I bake with 100% homeground grain. Mostly whole wheat. I do add rye sometime. I got some desem starter. It seem's to bring out the taste of whole wheat with almost no sour. There is much information on Desem in TFL. 

leucadian's picture

Hi LP,

Does your oven ever cool off?? Your friend seems to be feeding you with good information, and I would trust her/his advice. Most people who bake with wild yeast are looking for the sour taste, but some just like the more complex taste, and some like the idea of controlling everything that goes into the bread.

In some wild yeast starters (but I think not all) there are bacteria (good ones) that make acid as they grow, turning the bread sour. Cooler temperatures favor the yeast, warmer temperatures favor the bacteria. But not all starters have the bacteria, and your original starter from commercial yeast probably didn't have any. There's a certain type of yeast that doesn't consume maltose, thus leaving it for the bacteria that can use it.
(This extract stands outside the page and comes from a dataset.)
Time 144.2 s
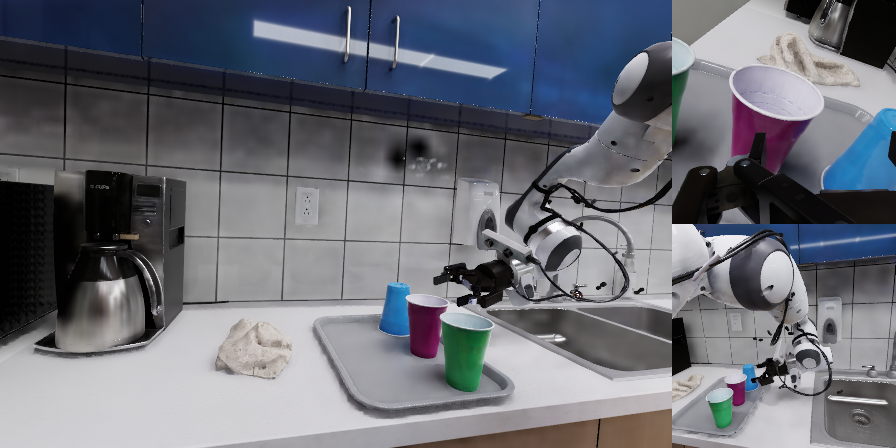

If you don't happen to have that yeast, it's likely that all the sugars are consumed by the yeast, leaving none for the bacteria. Also, a short fermentaion will produce sweeter bread.

Interesting what you said about sprouting wheat and grinding it up to feed your previous starter. You were making malted grain, letting the enzymes in the wheat convert the starches to sugars. It's the perfect food for a starter. I'd keep doing it till you see a reason to change.

You might consider dividing the starter (kept on the counter, not refrigerated since you're using it so often) into two jars, one to keep feeding as your friend recommends, and the other to try your own feeding methods on. I'm sure your friend would spot you another starter if you lost yours, however.